I can't say that I have ever spent much time worrying about people who didn't seem to like me. Yes, when I was a child, I was more sensitive to that. There have also been a few times along the way that I've been surprised by realizing someone did not like me. I liked someone fine and thought they liked me, as well, only to discover in some abrupt or unexpected way that I was wrong. I'm not saying it doesn't sting. Sure it stings! I think all rejection stings at least a little.
I'm just saying that I don't spend loads of time resenting them not liking me, or feeling sorry for me that they don't like me or even wondering why they don't like me.
Still, if I do have a hunch or know for sure the "why", I'm not an idiot. I think about it a little, if only to determine if it means I have been insufficient in some way as a friend. Occasionally, you can see something in yourself you'd like to change, if for no other reason so as to be a better person, maybe a better friend the next time. Certainly, if no one seems to like a person at all, then it is quite likely that person needs to make some major changes in their attitudes and actions.

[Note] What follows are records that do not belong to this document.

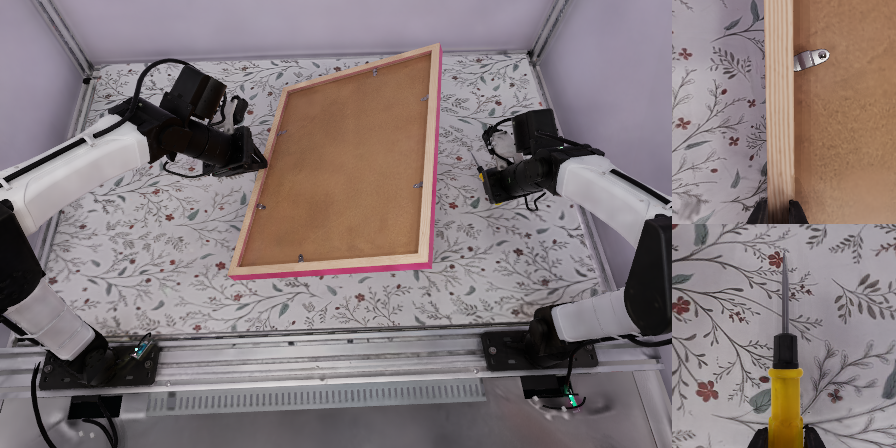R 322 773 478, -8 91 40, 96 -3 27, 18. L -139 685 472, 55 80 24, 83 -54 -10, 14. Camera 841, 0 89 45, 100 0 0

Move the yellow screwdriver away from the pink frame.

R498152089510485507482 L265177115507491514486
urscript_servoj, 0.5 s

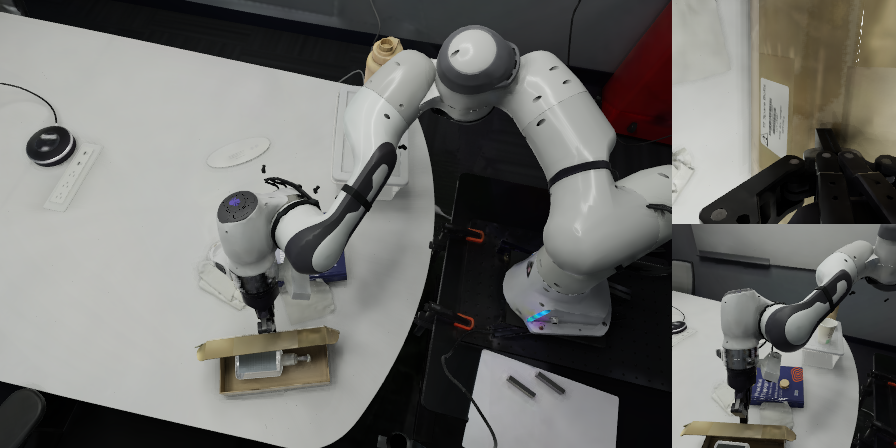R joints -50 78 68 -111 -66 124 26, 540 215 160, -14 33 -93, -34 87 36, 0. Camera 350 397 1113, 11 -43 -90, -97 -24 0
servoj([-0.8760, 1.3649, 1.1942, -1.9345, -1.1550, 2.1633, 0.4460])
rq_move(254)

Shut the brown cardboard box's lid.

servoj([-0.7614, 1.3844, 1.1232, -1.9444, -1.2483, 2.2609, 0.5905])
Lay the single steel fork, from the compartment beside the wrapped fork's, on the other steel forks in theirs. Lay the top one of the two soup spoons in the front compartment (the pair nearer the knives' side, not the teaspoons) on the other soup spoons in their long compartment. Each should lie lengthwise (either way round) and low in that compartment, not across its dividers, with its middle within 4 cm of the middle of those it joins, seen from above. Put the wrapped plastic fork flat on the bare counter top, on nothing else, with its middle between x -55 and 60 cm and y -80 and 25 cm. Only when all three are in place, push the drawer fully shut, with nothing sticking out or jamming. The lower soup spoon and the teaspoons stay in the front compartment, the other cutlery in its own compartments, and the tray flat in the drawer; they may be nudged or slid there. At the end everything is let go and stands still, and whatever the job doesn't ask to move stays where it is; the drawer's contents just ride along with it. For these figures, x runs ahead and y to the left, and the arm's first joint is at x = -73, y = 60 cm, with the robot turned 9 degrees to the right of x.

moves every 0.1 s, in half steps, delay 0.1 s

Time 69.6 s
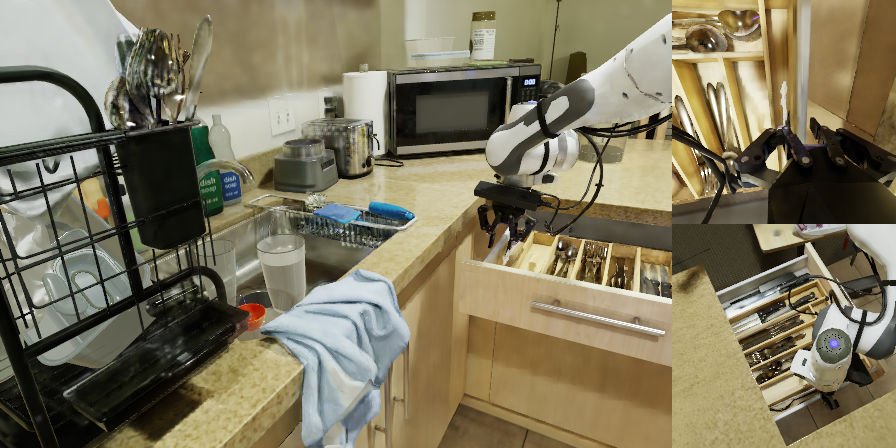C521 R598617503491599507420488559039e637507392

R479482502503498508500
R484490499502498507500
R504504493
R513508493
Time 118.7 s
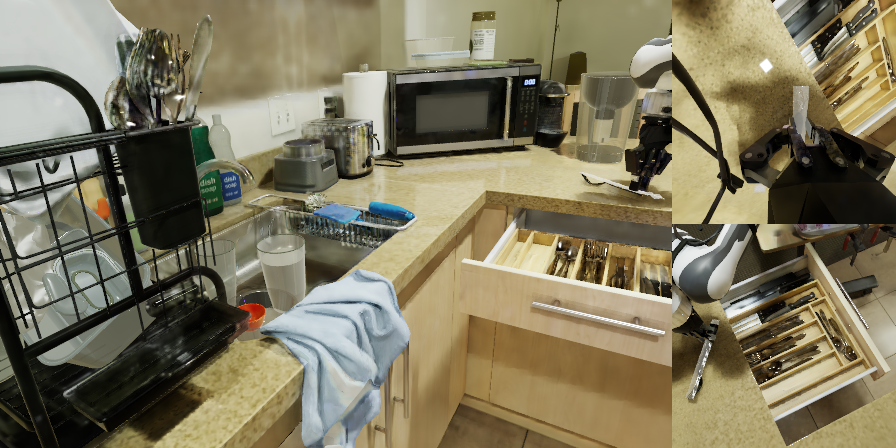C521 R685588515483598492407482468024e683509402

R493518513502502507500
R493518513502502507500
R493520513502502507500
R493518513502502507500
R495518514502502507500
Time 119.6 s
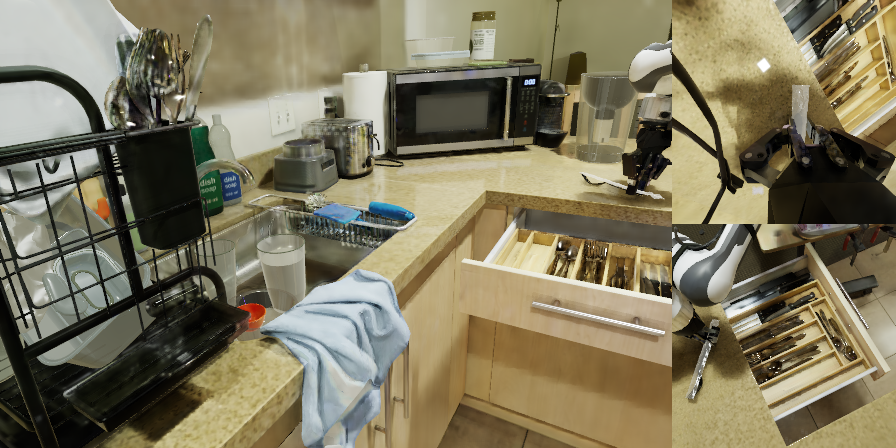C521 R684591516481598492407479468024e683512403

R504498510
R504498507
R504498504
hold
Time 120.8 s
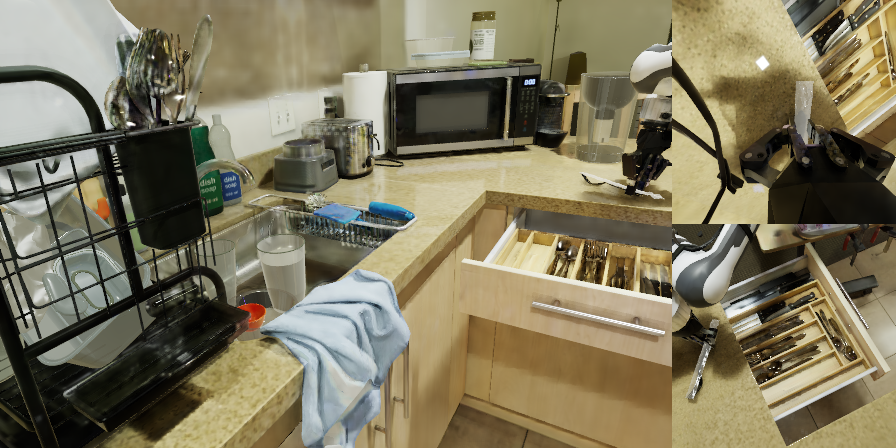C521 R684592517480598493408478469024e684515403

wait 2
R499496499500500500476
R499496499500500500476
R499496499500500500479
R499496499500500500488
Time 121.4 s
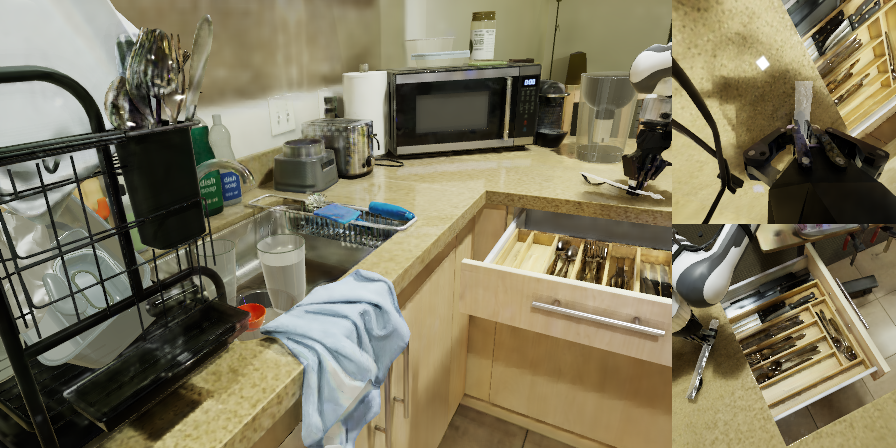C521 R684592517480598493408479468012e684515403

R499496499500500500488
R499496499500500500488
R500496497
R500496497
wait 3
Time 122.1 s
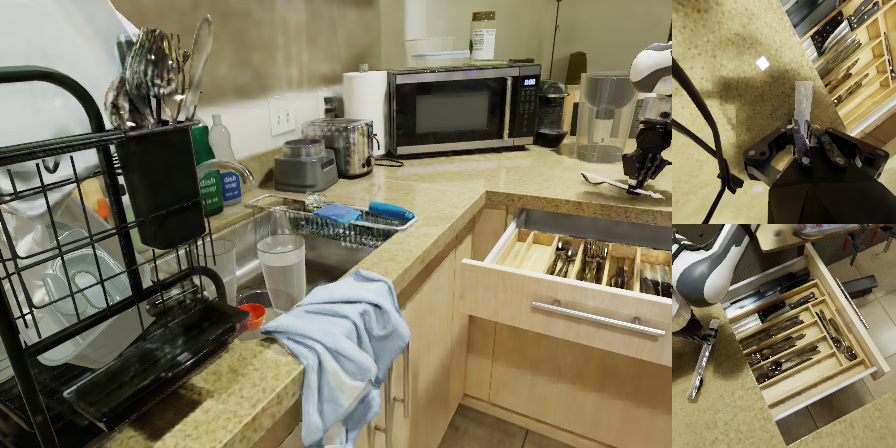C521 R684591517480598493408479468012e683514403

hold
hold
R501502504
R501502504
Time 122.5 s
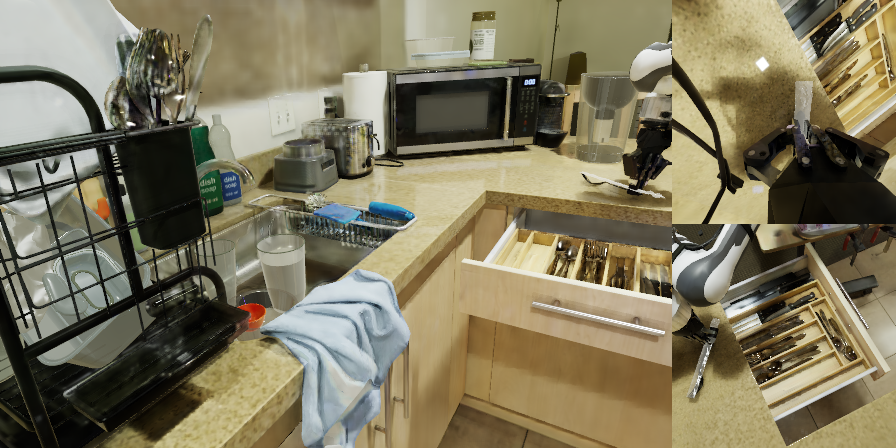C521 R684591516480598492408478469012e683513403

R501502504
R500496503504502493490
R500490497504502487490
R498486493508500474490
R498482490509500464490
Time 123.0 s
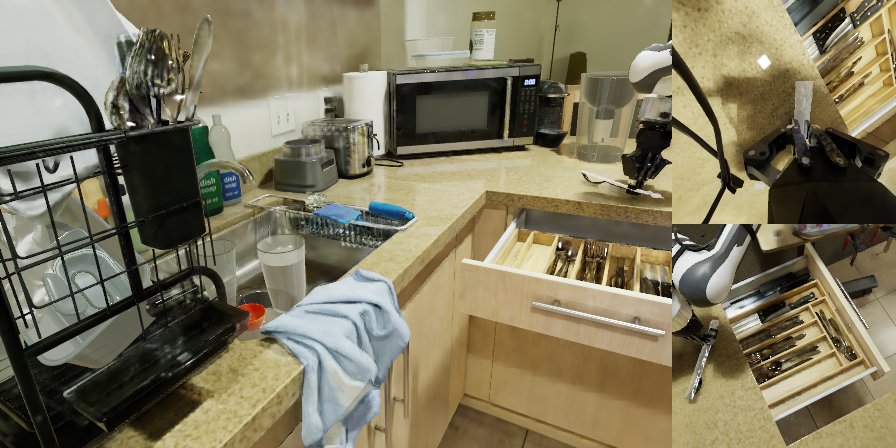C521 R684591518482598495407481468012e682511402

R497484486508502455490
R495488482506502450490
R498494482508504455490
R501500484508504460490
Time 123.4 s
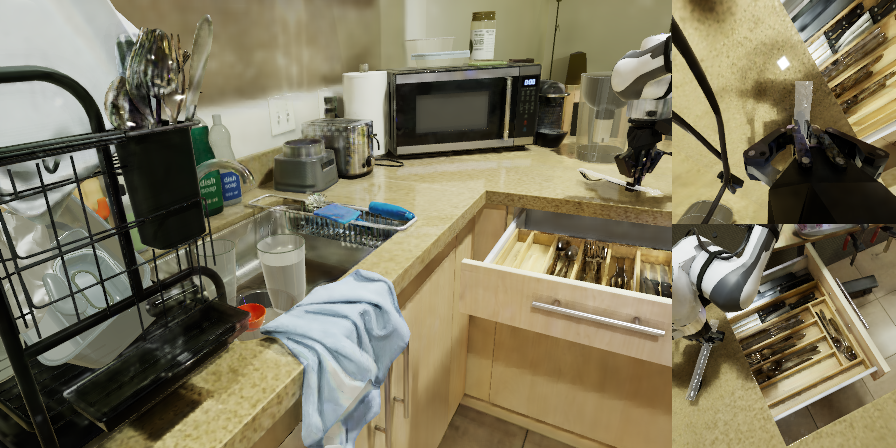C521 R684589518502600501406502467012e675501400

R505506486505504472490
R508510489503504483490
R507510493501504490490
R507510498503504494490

Many times, more often I think, it is about nothing one can really change. Or more specifically, about something I wouldn't even want to change. What I mean is, we all have distinct personalities, likes and dislikes. Sometimes you meet someone and things just "click" with them. You find you share so much of the same interests and viewpoints. You find their humor delightful, they find you to be a good listener. Things like that. Sometimes, that chemistry just doesn't exist between two people, even try as they might. Then there are those who are snobbish or have some preconceived idea of who and what all their friends should be. These people aren't worth the time it takes to forget them. And there are the ones who dream up ideas and reasons to be jealous or resentful of you. They are trapped in a cycle of never really knowing or appreciating anyone.
The people we love, many times can be some of the folks we like the most. Some may not be. But an investment into any relationship where love abounds is a good, solid investment. Love forgives a multitude of sins. Love joins us in our sorrows, and rejoices with us in our wins.
Do you find yourself worrying yourself sick when someone doesn't like you? Have you ever seen someone had a good reason for not liking you?